SchemaDataTypeName contains the string .

const (
	// String is the schema data type representing a string.
	String SchemaDataTypeName = "string" //  * string: utf8
	// Long is the schema data type representing a long.
	Long SchemaDataTypeName = "long" //  * long  // undocumented, i64?
	// Integer is the schema data type representing an integer.
	Integer SchemaDataTypeName = "integer" //  * integer: i32
	// Short is the schema data type representing a short.
	Short SchemaDataTypeName = "short" //  * short: i16
	// Byte is the schema data type representing a byte.
	Byte SchemaDataTypeName = "byte" //  * byte: i8
	// Float is the schema data type representing a float.
	Float SchemaDataTypeName = "float" //  * float: f32
	// Double is the schema data type representing a double.
	Double SchemaDataTypeName = "double" //  * double: f64
	// Boolean is the schema data type representing a boolean.
	Boolean SchemaDataTypeName = "boolean" //  * boolean: bool
	// Binary is the schema data type representing a binary.
	Binary SchemaDataTypeName = "binary" //  * binary: a sequence of binary data
	// Date is the schema data type representing a date.
	Date SchemaDataTypeName = "date" //  * date: A calendar date, represented as a year-month-day triple without a timezone
	// Timestamp is the schema data type representing a timestamp.
	Timestamp SchemaDataTypeName = "timestamp" //  * timestamp: Microsecond precision timestamp without a timezone
	// Struct is the schema data type representing a struct.
	Struct SchemaDataTypeName = "struct" //  * struct:
	// Array is the schema data type representing an array.
	Array SchemaDataTypeName = "array" //  * array:
	// Map is the schema data type representing a map.
	Map SchemaDataTypeName = "map" //  * map:
	// Unknown is the schema data type representing an unknown.
	Unknown SchemaDataTypeName = "unknown"
)

type SchemaField

type SchemaField struct {
	// Name of this (possibly nested) column
	Name string         `json:"name"`
	Type SchemaDataType `json:"type"`
	// Boolean denoting whether this field can be null
	Nullable bool `json:"nullable"`
	// A JSON map containing information about this column. Keys prefixed with Delta are reserved
	// for the implementation.
	Metadata map[string]any `json:"metadata"`
}

SchemaField describes a specific field of the Delta table schema.

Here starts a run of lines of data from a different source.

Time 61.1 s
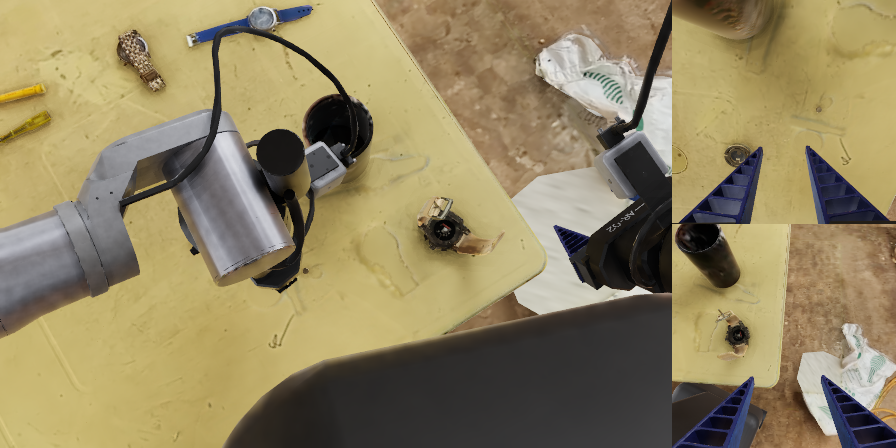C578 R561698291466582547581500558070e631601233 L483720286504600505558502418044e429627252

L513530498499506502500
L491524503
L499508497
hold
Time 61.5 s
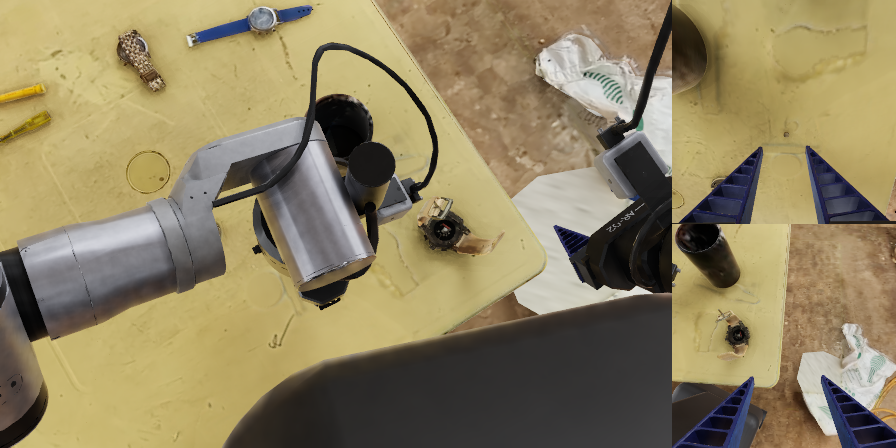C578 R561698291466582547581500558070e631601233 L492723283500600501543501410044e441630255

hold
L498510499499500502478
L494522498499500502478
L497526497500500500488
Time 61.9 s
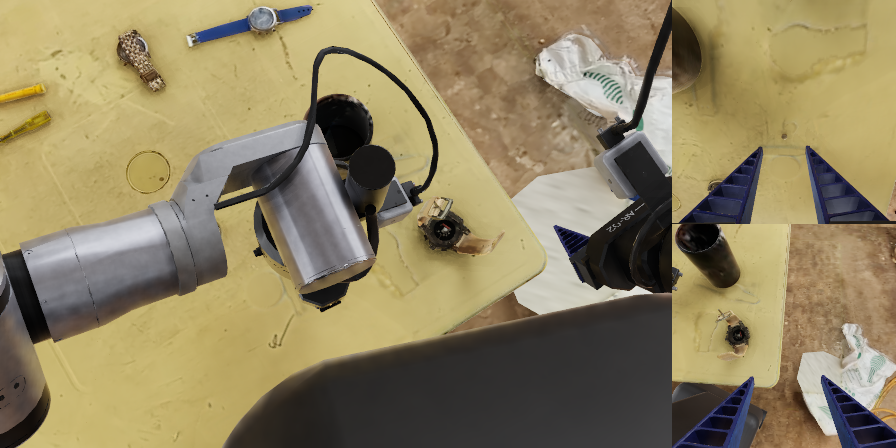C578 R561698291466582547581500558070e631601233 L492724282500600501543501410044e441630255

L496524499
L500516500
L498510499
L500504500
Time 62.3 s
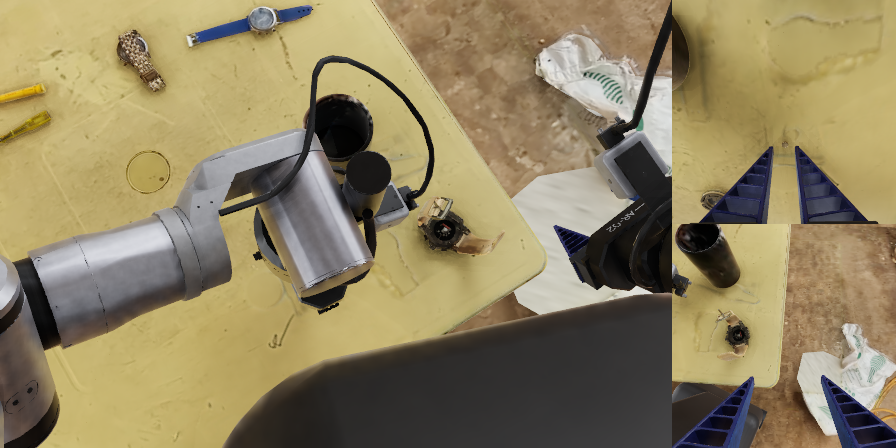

func (*SchemaField) UnmarshalJSON

func (s *SchemaField) UnmarshalJSON(b []byte) error

UnmarshalJSON unmarshals a JSON object into a schema field.

type SchemaTypeArray

type SchemaTypeArray struct {
	Type         SchemaDataTypeName `json:"type"` // Has to be "array"
	ElementType  SchemaDataType     `json:"elementType"`
	ContainsNull bool               `json:"containsNull"`
}

SchemaTypeArray represents an array field

type SchemaTypeMap

type SchemaTypeMap struct {
	Type              SchemaDataTypeName `json:"type"` // Has to be "map"
	KeyType           SchemaDataType     `json:"keyType"`
	ValueType         SchemaDataType     `json:"valueType"`
	ValueContainsNull bool               `json:"valueContainsNull"`
}

SchemaTypeMap represents a map field

type SchemaTypeStruct

type SchemaTypeStruct struct {
	Type   SchemaDataTypeName `json:"type"` // Has to be "struct"
	Fields []SchemaField      `json:"fields"`
}

SchemaTypeStruct represents a struct in the schema

func GetSchema

func GetSchema(i any) SchemaTypeStruct

GetSchema recursively walks over the given struct interface i and extracts SchemaTypeStruct StructFields using reflect TODO: Handle error cases where types are not compatible with spark types. https://github.com/delta-io/delta/blob/master/PROTOCOL.md#schema-serialization-format i.e. Value int is not currently readable with spark.read.format("delta").load("...")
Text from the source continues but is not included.